Я взбирался на русскую печь, в ароматные, пахнущие хлебом и теплом сумерки, закрывал глаза, и казалось: вот-вот качнется печь и пойдет к морю. Тут почему-то и откуда-то выплывала избушка на курьих ножках, Баба-Яга. Все сказки мешались, и приходило ласковое смутное чувство, которое словами даже и не определить.

И еще помню, как читала мне сестра сказку о мороженых песнях. Слушал — и видел, как стоят женщины друг против друга и ругаются. Фартуки подоткнуты, руки в бока, глаза в злом прищуре, языки ниже подбородка, и в ясном морозном воздухе сыплются колечками бранные слова, как сосновые стружки, и с ехидным шуршанием оседают в большие кучи.

Иногда я разглядывал портрет Писахова. Этот бородатый дед походил и на сказочного волшебника, и на моржа: толстые крученые «черноморовы» усы, маленькие добрые глазки. Все ожидал, что прищурит он один глаз, сдвинет набок касторовую шляпу и скажет: «А хотите, я расскажу вам одну забавную историю?..»

И еще мне казалось, что Писахов жил давно, лет сто назад. А ведь умер он, когда мне было уже двадцать лет.

1

А теперь представьте себе, что вы на Поморской, 27, у низенького деревянного домика с железными ставнями. Вы колотитесь в угловое окно, ибо в дверь бесполезно стучаться: хозяин не услышит. Наконец выходит коренастый дед в каком-то странном сюртуке, похожем на военный мундир, и, постукивая деревянной палкой, подозрительно вглядывается в ваше лицо: кого это принесла нелегкая. Так же недоброжелательно покажет вам спину. Вы проходите темным коридорчиком. В разделенной надвое аркой комнате, довольно сумрачной, бродят голубые и розовые тени. Под потолкам на тонкой нити летает игрушечный белый голубь. Такой же белой бумагой оклеены, словно укутаны, окна.

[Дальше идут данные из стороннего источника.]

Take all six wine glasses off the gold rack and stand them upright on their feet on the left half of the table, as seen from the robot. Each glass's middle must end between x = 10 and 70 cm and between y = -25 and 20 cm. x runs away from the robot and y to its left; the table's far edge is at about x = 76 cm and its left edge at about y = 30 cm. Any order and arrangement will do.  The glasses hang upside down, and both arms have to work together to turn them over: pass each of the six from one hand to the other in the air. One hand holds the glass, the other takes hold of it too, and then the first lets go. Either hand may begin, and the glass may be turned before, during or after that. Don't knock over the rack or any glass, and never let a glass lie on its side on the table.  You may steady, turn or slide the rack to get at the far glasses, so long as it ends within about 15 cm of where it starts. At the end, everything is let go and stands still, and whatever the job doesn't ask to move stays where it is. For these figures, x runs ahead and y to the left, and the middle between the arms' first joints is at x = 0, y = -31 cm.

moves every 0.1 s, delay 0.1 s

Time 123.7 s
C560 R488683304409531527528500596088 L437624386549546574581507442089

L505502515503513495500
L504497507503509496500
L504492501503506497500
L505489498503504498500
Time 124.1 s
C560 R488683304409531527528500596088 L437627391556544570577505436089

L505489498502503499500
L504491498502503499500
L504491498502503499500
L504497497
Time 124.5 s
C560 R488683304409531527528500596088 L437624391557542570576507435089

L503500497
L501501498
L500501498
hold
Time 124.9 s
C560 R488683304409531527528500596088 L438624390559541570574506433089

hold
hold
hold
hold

Хозяин садится в кресло и утопает в нем, склоняет к груди голову, и тогда лохматые брови, похожие на щитки от солнца, копьями уткнутся вам в грудь: «Ну-с, молодой человек, что вам угодно?»

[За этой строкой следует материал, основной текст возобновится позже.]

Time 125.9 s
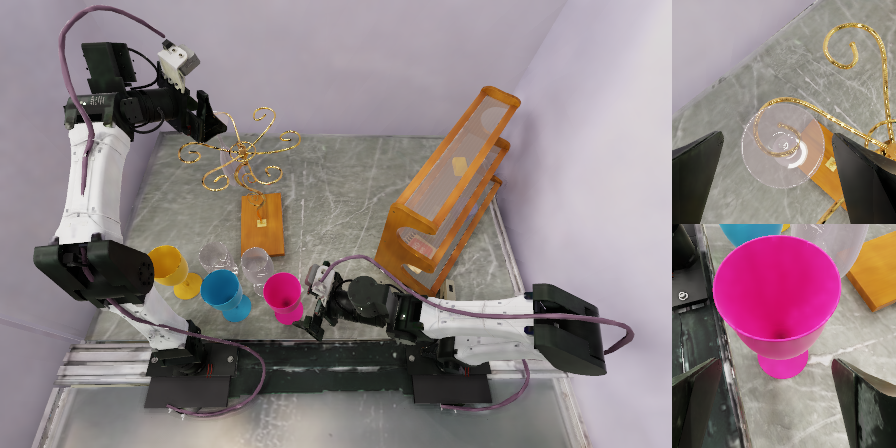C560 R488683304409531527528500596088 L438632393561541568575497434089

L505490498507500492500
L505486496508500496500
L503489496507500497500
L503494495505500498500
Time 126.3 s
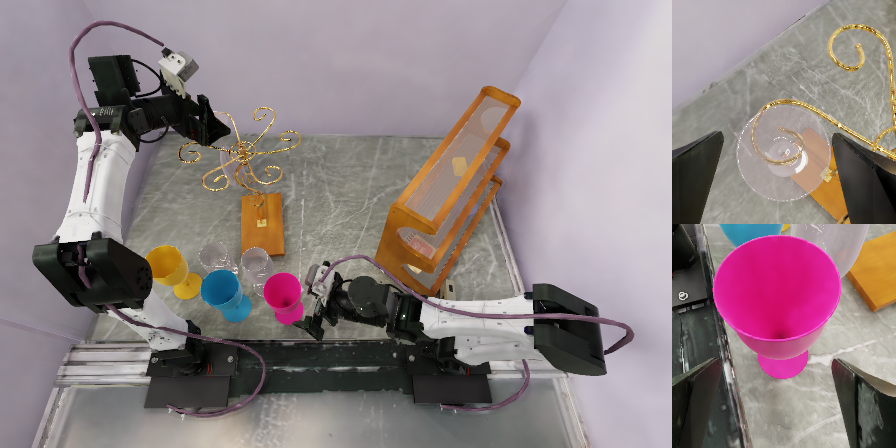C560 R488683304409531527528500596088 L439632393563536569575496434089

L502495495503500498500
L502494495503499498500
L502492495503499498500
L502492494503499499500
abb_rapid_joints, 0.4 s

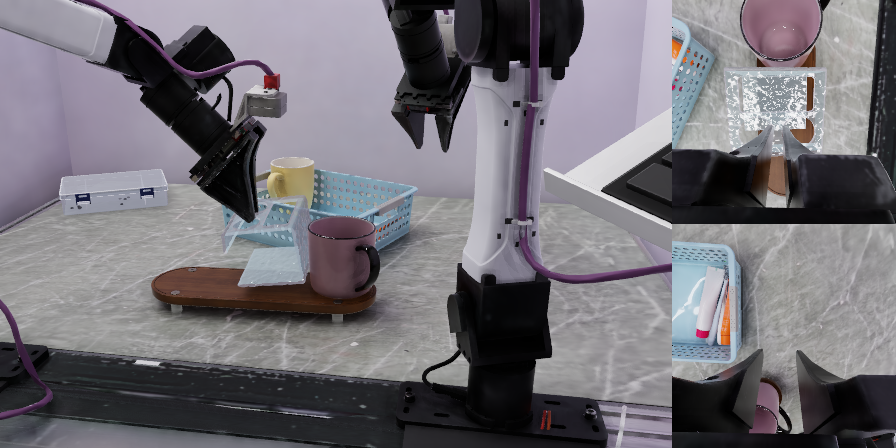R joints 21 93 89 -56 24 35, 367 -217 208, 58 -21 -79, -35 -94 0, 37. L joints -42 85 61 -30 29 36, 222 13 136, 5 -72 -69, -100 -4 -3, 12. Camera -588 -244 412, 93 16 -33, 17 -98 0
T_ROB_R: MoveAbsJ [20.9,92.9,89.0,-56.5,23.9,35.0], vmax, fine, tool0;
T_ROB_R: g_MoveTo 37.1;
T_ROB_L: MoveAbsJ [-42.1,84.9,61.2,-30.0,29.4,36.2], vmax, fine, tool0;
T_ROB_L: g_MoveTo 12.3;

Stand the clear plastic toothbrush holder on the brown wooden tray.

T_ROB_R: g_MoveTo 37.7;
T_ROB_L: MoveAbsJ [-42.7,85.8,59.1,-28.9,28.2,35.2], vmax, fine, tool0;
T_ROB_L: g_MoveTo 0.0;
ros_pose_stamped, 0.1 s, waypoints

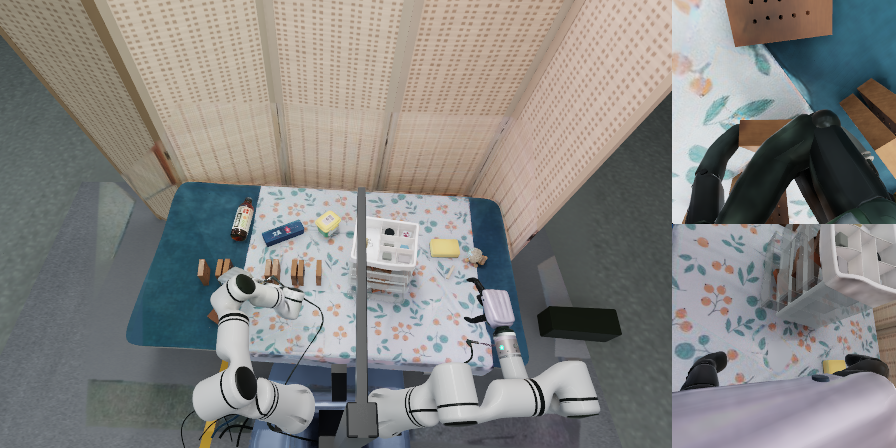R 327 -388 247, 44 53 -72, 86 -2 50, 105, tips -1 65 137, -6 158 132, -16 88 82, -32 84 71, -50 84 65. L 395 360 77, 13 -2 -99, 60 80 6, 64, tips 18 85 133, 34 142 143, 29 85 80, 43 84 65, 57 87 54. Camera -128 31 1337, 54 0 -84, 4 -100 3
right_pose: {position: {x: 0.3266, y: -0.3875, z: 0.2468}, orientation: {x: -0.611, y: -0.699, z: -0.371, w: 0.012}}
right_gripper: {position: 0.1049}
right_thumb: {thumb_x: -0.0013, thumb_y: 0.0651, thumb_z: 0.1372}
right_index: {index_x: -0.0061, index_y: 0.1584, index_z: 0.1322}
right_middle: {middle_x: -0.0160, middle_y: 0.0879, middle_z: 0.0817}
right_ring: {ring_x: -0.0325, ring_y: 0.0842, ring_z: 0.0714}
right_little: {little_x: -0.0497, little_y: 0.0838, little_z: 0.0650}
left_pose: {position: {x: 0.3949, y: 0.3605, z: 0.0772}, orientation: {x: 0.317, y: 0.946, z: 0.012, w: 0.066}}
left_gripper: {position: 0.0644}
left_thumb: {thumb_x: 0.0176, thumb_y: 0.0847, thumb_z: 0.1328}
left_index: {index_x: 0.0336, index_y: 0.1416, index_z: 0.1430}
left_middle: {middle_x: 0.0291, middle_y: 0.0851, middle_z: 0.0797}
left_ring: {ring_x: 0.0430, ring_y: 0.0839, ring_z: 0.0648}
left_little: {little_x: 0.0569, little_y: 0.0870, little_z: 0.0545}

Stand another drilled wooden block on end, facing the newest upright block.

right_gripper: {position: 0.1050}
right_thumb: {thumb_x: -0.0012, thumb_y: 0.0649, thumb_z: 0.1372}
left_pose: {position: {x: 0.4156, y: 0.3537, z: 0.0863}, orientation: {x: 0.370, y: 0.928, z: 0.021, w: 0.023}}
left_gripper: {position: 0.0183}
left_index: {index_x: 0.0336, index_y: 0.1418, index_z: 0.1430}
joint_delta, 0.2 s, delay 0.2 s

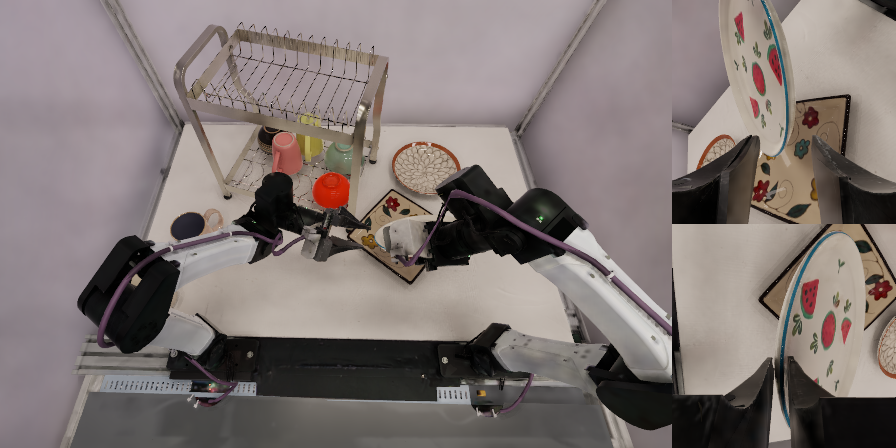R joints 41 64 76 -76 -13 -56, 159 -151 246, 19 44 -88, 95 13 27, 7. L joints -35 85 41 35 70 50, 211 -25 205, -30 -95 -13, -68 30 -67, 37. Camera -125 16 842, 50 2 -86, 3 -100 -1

Если покажетесь милым его сердцу, он встанет и поведет к своим картинам, развешанным на стенах. И вы будете всматриваться его глазами и в эту одинокую сосну, которая клонится, но не ломается уже полвека, и в камнеломки — странные цветы, словно языки пламени на сизых валунах, и в сиротливые избушки на берегу моря. А кругом вас будут только море и льды.

Мимоходом Степан Григорьевич погладит щетинистую головку кактуса. Кактусы стоят и на столе, и на подоконниках — странное увлечение писателя, который и своим поведением, и привычками словно хочет убедить вас, что Писахов тяжелый человек, что Писахов сам словно кактус. И вообще, зачем вы к нему приплелись? Но тут же, погладив кактус, он неожиданно глянет из-под кустиков бровей, и буравчики глаз просквозят вас. И если чем-то понравитесь, может рассказать побаску.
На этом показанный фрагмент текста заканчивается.